Il n’est pas sûr que le paysage politique, en France comme dans le reste de l’Union européenne, soit dominé, comme le soutient Emmanuel Macron, par un clivage radical entre les « populistes » et les « progressistes », ne serait-ce que parce le progressisme est une notion plutôt floue. En revanche, sur la question européenne, l’opposition entre ces deux grandes forces, quel que soit le nom qu’on leur donne, existe bel et bien. Elle est même au cœur de la campagne pour les élections européennes, dessinant deux projets politiques fortement contrastés. Elle s’est exprimée d’une manière spectaculaire au Royaume-Uni par le vote sur le Brexit, qui a divisé les électeurs et continue de les déchirer. Sur ce point Emmanuel Macron a raison : deux visions du monde s’affrontent, qui semblent clairement incompatibles. Les électeurs devront choisir entre l’une et l’autre, par-delà les nuances qui séparent les listes en présence.
L’antagonisme entre les deux camps est fondamental. Il structure le débat européen dans la plupart des pays du Vieux Continent. Il prend la forme d’une confrontation entre l’alliance des « nationalistes », incarné à la fois par l’extrême-droite, une partie de la droite et une partie de l’extrême-gauche, qui défend la nation contre l’Europe au nom de la souveraineté des Etats, et la coalition des pro-Européens, qui rassemble les libéraux, les démocrates-chrétiens, les sociaux-démocrates, plaide pour une plus grande intégration de l’Union européenne dans les domaines de sa compétence et refuse le repli des nations sur elles-mêmes. Aucun de ces deux groupes n’est vraiment unifié. Il y a à l’intérieur de chacun d’eux, et en particulier chez les pro-Européens, des différences. Mais, pour l’essentiel, ils convergent pour aller, les uns vers le démantèlement de l’Union européenne, les autres vers sa consolidation.
Budget, armée, droit d’asile
L’hebdomadaire Marianne a interrogé les principales têtes de liste françaises sur leur programme européen. Il leur a posé les mêmes questions. Sur tous les sujets qui impliquent un certain degré d’intégration européenne, les réponses sont clairement positives chez ceux qui sont considérés comme favorables à l’Union européenne, même s’ils critiquent plusieurs aspects de son fonctionnement actuel, et clairement négatives chez ceux qui la condamnent. Nous avons retenu quatre des questions posées par l’hebdomadaire. Faut-il mettre en place un budget de la zone euro ? Faut-il créer un mécanisme européen de droit d’asile ? Faut-il créer une armée européenne ? Pensez-vous qu’il existe un peuple européen ? Sur ces quatre sujets les anti-Européens se distinguent nettement des pro-Européens.
Un budget de la zone euro ? « Non, répond François-Xavier Bellamy, chef de file de la liste Les Républicains, le budget est un acte de souveraineté essentiel.
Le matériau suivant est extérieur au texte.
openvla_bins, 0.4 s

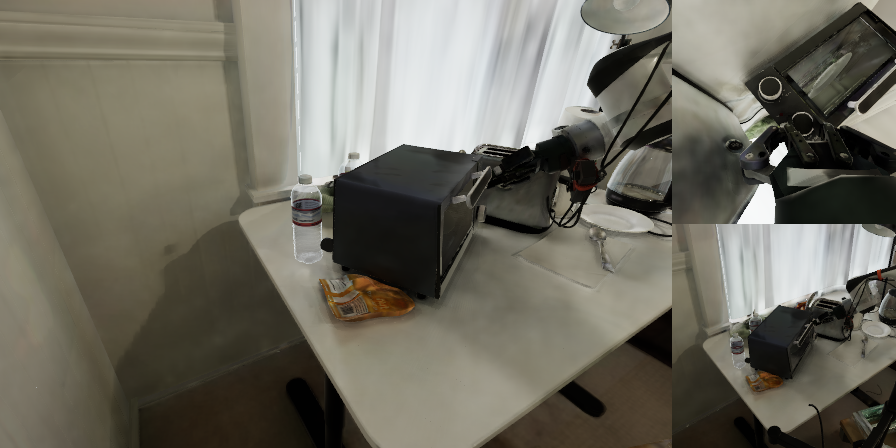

Il doit rester du ressort de chaque Etat ». « Non, répond également Jordan Bardella pour le Rassemblement national. Un budget de la zone euro aggraverait la situation : coûteux pour les Français, il démantèlerait davantage encore notre souveraineté économique et budgétaire ». « Non, répond Manon Aubry pour la France insoumise. En l’état, l’euro est une devise contrôlée par la BCE et, de fait, l’Allemagne, qui en ont fait un outil d’austérité et de chantage ».
« Oui, affirme en revanche Nathalie Loiseau pour la République en marche. Nous défendons la mise en place d’un budget de la zone euro ambitieux servant d’une part à financer les investissements permettant d’accélérer la convergence et l’intégration de nos économies et d’autre part à venir en aide aux pays en crise ». « Oui, estime Raphaël Glucksmann pour le PS et Place publique. Un budget de la zone euro est la suite logique de l’adoption de l’euro. Il doit permettre aux États de se doter d’un outil permettant de nous protéger en cas de nouvelles crises économiques ». Pour sa part, Yannick Jadot, tête des listes des écologistes, quoique pro-Européen, répond non, pour ne pas « créer une Europe dans l’Europe », mais il ajoute : « En lieu de budget de la zone euro il faudrait rehausser le budget actuel de l’Union européenne à au moins 5% de son PIB, et en consacrer au moins 50% au climat ».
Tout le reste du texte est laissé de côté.